Babalar Günü’nde bir kez daha gördük ki, evlerimizin başköşesinde oturması gereken yaşlılarımız artık huzur evlerine bırakılıyor. Toplum olarak bunu yeniden ve ivedi olarak sorgulamalıyız.
Farklı gerekçelerle evlerinden uzaklaştırılan yaşlı anne ve babaların huzur evlerinde hak etmedikleri bir yalnızlık yaşadıklarını, bu sosyal çürümenin bütün aileler için büyük tehdit oluşturmaya başladığını gördük. Yüzyıllar boyunca evin başköşesinde oturan, torunlarının yaşamına, ailenin birliğine büyük değer katan yaşlıların ‘kocam istemiyor’, ‘karım istemiyor’ şeklinde farklı bahanelerle huzur evlerine yönlendirildiğine şahit olmaktayız maalesef.
Babalarımızın bu özel gününü bir fırsat bilerek önemli bir husussa dikkat çekmek istiyorum. Egoizm bir silindir gibi bütün değerlerimizi ezip geçiyor. Sosyal çürüme yaşlılarımız için büyük tehlike oluşturmaya başladı. Aile ortamına şefkate, merhamete, çocuklarının sevgisine, ilgisine yardımına en çok muhtaç oldukları dönemde farklı gerekçelerle yaşlılarımız huzur evlerine bırakılıyor.

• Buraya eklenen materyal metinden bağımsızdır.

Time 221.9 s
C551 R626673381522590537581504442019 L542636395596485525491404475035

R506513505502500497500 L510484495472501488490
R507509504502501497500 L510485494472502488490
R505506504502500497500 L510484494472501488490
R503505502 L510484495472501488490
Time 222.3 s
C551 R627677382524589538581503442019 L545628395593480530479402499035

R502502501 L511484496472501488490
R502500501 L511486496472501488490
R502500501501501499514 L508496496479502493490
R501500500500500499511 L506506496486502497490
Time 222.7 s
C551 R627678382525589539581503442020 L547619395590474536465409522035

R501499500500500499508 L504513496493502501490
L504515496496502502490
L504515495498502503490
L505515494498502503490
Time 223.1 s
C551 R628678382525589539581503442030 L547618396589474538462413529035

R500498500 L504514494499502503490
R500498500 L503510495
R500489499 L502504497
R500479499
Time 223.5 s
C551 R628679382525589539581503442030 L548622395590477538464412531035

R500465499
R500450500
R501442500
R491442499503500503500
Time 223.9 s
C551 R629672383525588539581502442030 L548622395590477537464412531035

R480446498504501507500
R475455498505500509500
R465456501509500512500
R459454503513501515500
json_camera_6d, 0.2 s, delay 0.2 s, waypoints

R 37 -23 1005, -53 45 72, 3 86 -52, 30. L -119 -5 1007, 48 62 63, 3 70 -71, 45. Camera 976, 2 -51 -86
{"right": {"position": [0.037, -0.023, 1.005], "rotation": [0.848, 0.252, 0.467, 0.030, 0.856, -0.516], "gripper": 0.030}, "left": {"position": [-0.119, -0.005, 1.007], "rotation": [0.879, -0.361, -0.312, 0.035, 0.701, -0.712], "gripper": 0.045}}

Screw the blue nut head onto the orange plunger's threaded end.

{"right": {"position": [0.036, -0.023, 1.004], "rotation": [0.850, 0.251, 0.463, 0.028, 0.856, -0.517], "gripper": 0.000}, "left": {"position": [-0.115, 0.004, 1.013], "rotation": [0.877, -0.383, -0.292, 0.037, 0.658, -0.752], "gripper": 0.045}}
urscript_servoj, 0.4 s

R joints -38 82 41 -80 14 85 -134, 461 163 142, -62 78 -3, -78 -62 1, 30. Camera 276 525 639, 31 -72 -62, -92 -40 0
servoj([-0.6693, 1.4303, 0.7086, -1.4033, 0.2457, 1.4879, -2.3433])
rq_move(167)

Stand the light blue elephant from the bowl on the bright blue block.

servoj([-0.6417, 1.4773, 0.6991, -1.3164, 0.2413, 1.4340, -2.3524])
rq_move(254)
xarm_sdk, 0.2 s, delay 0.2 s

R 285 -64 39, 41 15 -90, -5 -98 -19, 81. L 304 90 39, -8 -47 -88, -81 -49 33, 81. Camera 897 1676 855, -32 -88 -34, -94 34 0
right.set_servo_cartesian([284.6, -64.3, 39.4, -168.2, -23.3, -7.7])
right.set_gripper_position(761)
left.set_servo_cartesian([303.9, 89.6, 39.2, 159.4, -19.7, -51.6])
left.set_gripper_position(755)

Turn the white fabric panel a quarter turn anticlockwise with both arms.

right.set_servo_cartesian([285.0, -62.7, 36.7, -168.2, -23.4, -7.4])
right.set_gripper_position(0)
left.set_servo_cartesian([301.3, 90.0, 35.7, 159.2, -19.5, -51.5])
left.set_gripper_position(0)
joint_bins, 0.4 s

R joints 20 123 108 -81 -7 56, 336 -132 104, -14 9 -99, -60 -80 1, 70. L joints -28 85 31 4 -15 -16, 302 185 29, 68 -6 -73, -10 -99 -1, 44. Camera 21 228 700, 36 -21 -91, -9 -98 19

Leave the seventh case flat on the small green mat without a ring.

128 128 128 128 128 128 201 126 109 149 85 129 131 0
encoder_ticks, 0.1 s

Babalık ve anneliğin koşulsuz sevgi olduğunu unutmamalıyız. Babalık ve annelik hiçbir hesaba dayanmaz. Büyük fedakarlıklarla yetiştirdikleri evlatlarının, torunlarının, yanında geriye kalan yaşamlarını tamamlamak isterler. Dinimiz, geleneklerimiz, aile kültürümüz, ahlaki kriterlerimiz bunu gerektiriyor. İslamiyet evlatlarını bu konuda birinci derecede sorumlu kılıyor. Dinimiz anneye babaya öf demeyi bile yasaklamıştır. Hiçbir anneye, babaya huzur evi yakışmıyor, yakışmaz.“
Özel ve kamuya ait huzur evi sayısının hızla artması da bu sosyal gerçeğin bir parçasıdır., Bugün sayları binlerle ifade edilen kamu ve özel huzur evlerinin bütün olanaklara, konfora rağmen yaşlıları evleri, çocuklarının yanı, ailenin sıcaklığı kadar mutlu edemez. Lütfen yaşlılarımıza biraz daha saygı ve ilgi.